Ausdünnen nennt man das. Die Zeit ist gut. Die Trauben etwa zur Hälfte durchgefärbt. Wer jetzt etwa ein
Drittel abschneidet, der kann einen klaren Effekt erzielen. Der Rebstock konzentriert seine Energie auf
weniger Trauben und gibt denen einfach mehr Zucker und sonstige Inhaltsstoffe mit. Das ist gerade in
einem so grosszügig mit Wasser gesegneten Jahr wichtig, denn der Segen von oben lässt die Trauben
über Gebühr anschwellen und verdünnt sozusagen das Aroma.

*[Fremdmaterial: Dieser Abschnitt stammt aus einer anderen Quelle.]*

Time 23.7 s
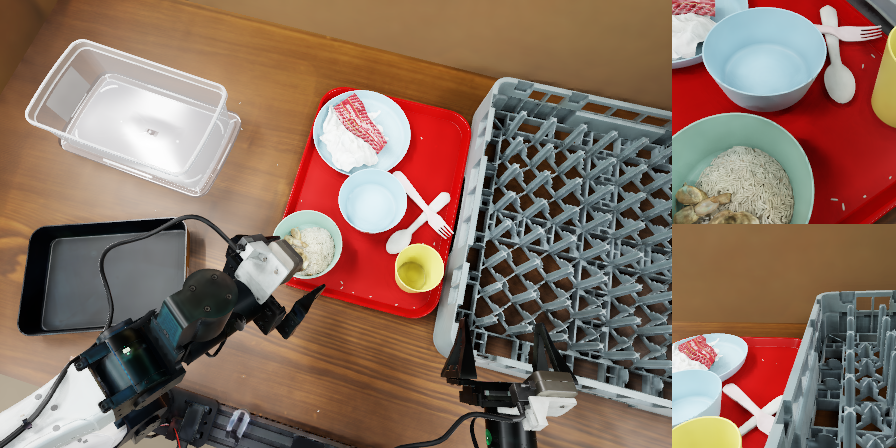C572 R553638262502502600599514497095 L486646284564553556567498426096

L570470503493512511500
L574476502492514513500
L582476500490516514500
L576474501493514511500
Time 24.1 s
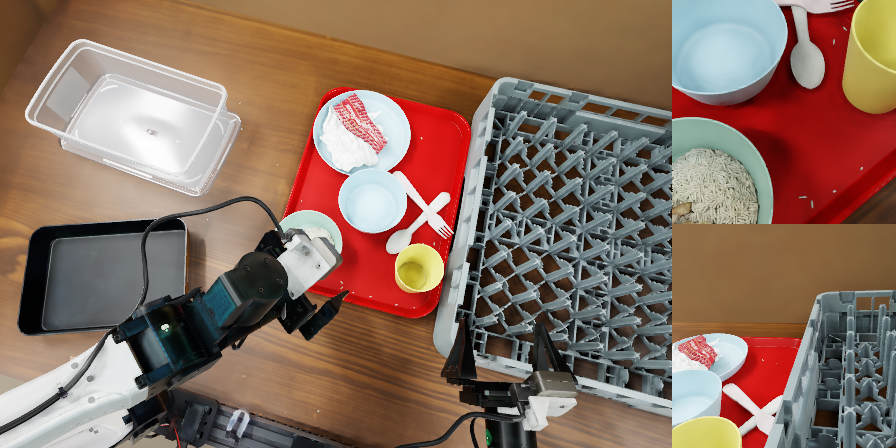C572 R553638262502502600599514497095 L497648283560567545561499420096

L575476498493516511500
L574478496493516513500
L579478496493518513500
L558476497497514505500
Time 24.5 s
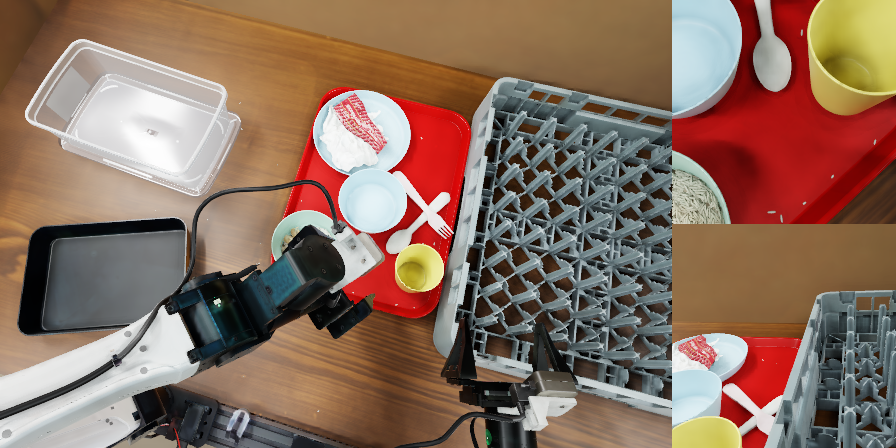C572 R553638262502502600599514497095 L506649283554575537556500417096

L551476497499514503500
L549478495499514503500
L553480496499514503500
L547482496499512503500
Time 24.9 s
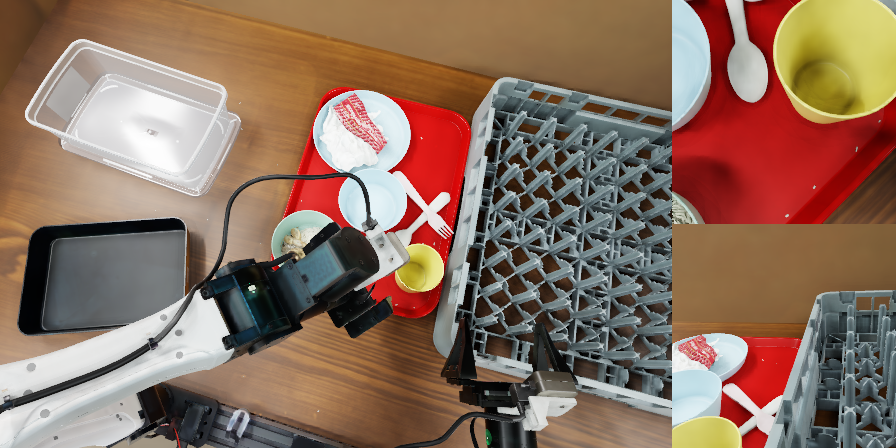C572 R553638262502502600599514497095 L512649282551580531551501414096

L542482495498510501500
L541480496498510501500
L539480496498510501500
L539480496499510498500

Gerade wegen des vielen Wassers müssen die Winzer auch ziemlich stark ran. Die Reben gleichen
nämlich einen Teil des Ausdünn-Effekts einfach dadurch wieder aus, dass die anderen Trauben
dicker werden. Bei Trollinger z.B., der von Natur aus schon grosse Trauben hat, kann schon eine einzige
Traube pro Trieb mehr Ertrag bringen als das Gesetz erlaubt.

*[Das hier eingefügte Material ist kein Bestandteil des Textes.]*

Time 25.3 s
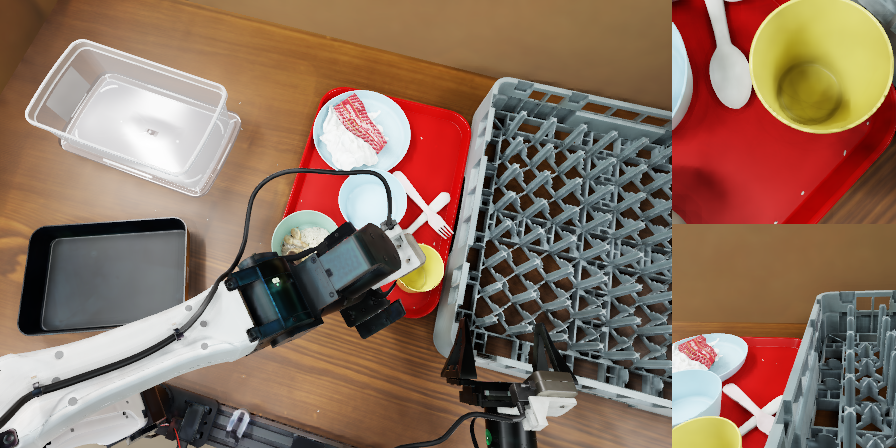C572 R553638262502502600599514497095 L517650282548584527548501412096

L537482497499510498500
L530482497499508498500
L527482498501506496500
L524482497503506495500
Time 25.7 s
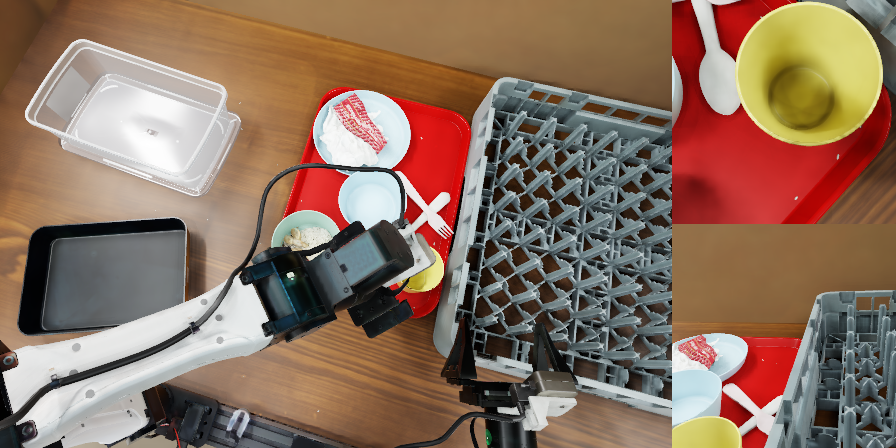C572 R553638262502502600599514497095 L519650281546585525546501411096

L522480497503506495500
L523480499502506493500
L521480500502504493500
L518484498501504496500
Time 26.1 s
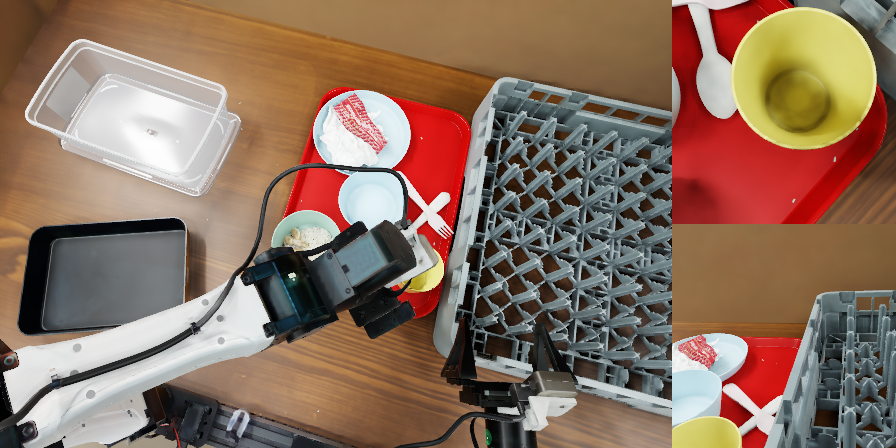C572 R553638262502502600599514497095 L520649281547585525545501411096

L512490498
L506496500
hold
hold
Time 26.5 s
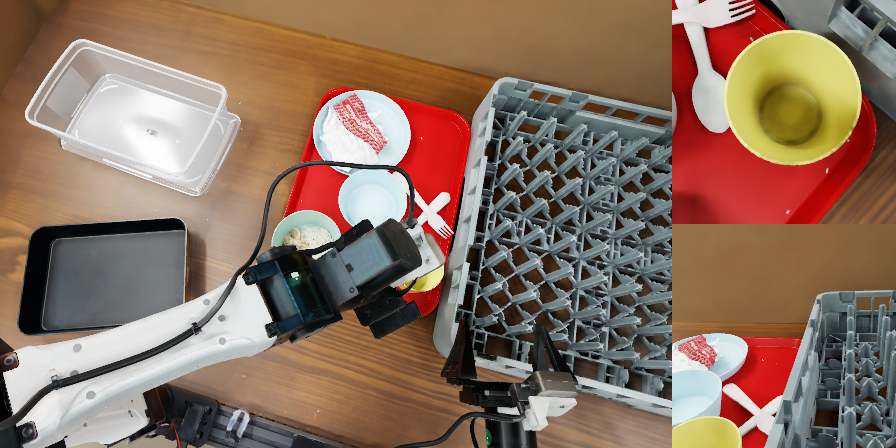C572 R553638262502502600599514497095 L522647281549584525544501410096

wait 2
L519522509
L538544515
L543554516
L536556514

Eine Wissenschaft für sich hat sich rund ums Ausdünnen entwickelt.
Denn zum einen macht das viel Arbeit und dann soll diese Arbeit wenigsten ordentlich was bringen.
In guten Jahren (wie diesem) bringt die Mühe erfahrungsgemäss etwa 10 Grad Öchsle beim Most. Dieser
Qualitätsunterschied kann durchaus den Sprung vom einfachen Qualitätswein zu Kabinett- oder gar
Spätleseweinen ausmachen. Dabei reagieren die Sorten unterschiedlich: Burgunder und Riesling stärker
als Massenträger
wie Müller-Thurgau, Gutedel oder Elbling. Bei roten Sorten ist das
Ausdünnen noch wichtiger, denn niedrigerer Ertrag bringt da tendenziell auch mehr Farbe. Und die ist
wichtig als Verkaufsargument.
Laurenz ist ein Sankt Laurent, also rot und gehört im weitesten Sinne zur Burgunderfamilie. Bei ihm also
lohnt der Einsatz sicher. Am meisten bringt es, die Trauben weiter weg vom Stamm wegzuschneiden.
Und natürlich die, die sichtbar weniger reif sind.
Natürlich versuchen sich die Winzer aber auch, die Arbeit so effektiv wie möglich zu machen. Ganze Triebe
mit überschüssigen Trauben abschneiden, das geht schnell. Der Arbeitsaufwand ist trotzdem beachtlich:
zwischen 30 und 80 Stunden pro Hektar. Ein
Winzer mit nur fünf Hektar, das ist ein kleiner Familienbetrieb, braucht also alleine fünf Wochen harter
Arbeit, um das durchgängig zu machen. Das schafft er gar nicht. Deshalb ist das Ausdünnen auch eine
Sache, die nur gemacht wird, wenn ein Lohn (in Euro und Cent) winkt. Also etwa, wenn ein ganz
besonderer Wein erzeugt werden soll.
Oder wenn die Genossenschaft an die die Trauben verkauft werden, höhere Qualitäten auch wirklich besser
bezahlt.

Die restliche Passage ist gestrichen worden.